Gleichzeitig drängte Brüssel die ukrainische Führung, die jüngsten „negativen Tendenzen“ umzukehren, insbesondere im Bereich der Korruptionsbekämpfung. Zudem forderte die Kommission die Beschleunigung der Reformen im Land.
Wie geht es nun weiter?
Kos unterstrich am Dienstag in Brüssel, dass jeder Schritt im Beitrittsprozess die einstimmige Zustimmung aller Mitgliedstaaten erfordert. Sie fügte hinzu, dass dies den EU-Ländern ermögliche, den Fortschritt – oftmals aufgrund bilateraler Streitpunkte – zu blockieren.
Zugleich rief sie die Mitgliedstaaten dazu auf, die von den Beitrittskandidaten geleistete Arbeit anzuerkennen, und dass die EU ihrerseits ebenfalls liefern müsse. Kos erklärte, sie wolle bereits im kommenden Monat grünes Licht für die Ukraine und Moldau erhalten, damit sie mit den formellen Beitrittsverhandlungen fortfahren könne. Ungarn blockiere jedoch weiterhin den Antrag Kiews.

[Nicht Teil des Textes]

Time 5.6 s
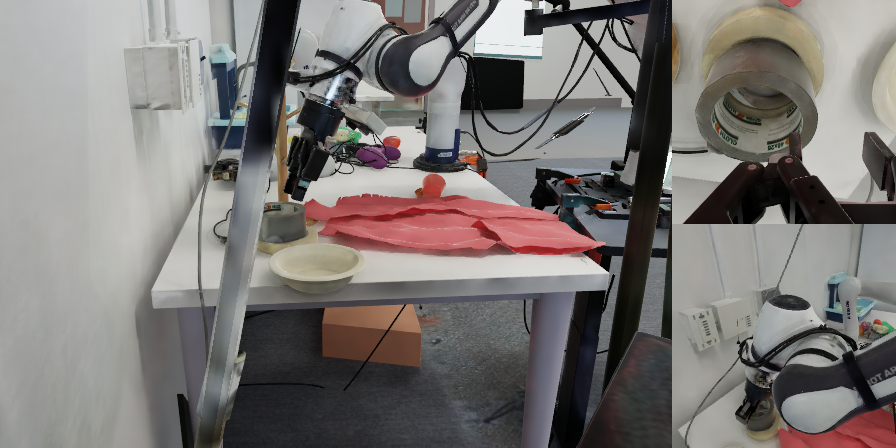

In Ungarn finden im kommenden April Parlamentswahlen statt. Ein zentrales Element von Orbáns Wahlkampagne ist das Versprechen, den EU-Beitritt der Ukraine zu verhindern. Sollte der Oppositionspolitiker Péter Magyar gewählt werden, könnte dies einen politischen Kurswechsel zugunsten der Ukraine bedeuten.

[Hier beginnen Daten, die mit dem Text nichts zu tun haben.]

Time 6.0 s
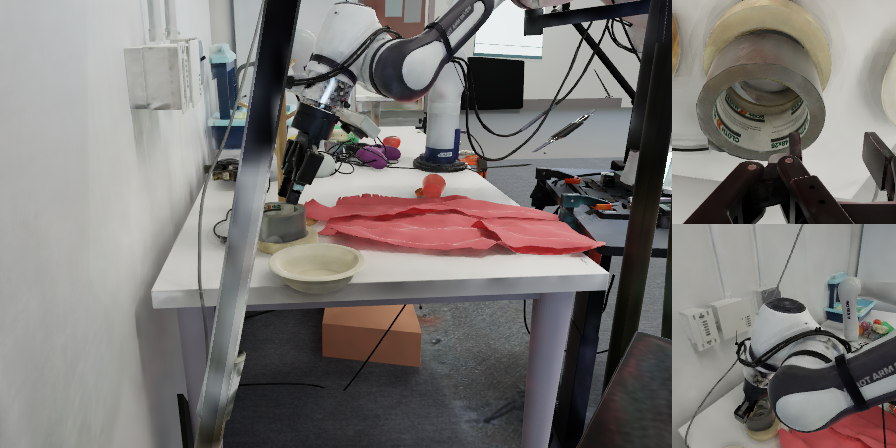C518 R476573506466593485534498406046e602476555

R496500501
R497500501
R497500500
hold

Selenskyj wurde auf der Pressekonferenz am Dienstag gefragt, ob er im Zusammenhang mit den ungarischen Wahlen auf einen politischen Wandel hoffe. „Ich glaube nicht, dass irgendjemand das Recht hat, die Entscheidung des ungarischen Volkes oder die Wahlen in Ungarn zu beeinflussen“, sagte Selenskyj.
In Brüssel ist es zudem bislang noch nie so weit gekommen, Ungarn das Vetorecht zu entziehen, auch wenn es bereits entsprechende Initiativen gegeben hat.
Orbán betonte am Dienstag, dass jedes EU-Mitgliedsland das souveräne Recht habe, die Aufnahme eines neuen Mitglieds zu unterstützen oder abzulehnen. Ungarns Vorschlag sei daher nicht eine Mitgliedschaft, sondern dass die EU mit der Ukraine eine strategische Partnerschaft eingehen solle – allerdings ohne EU-Beitritt.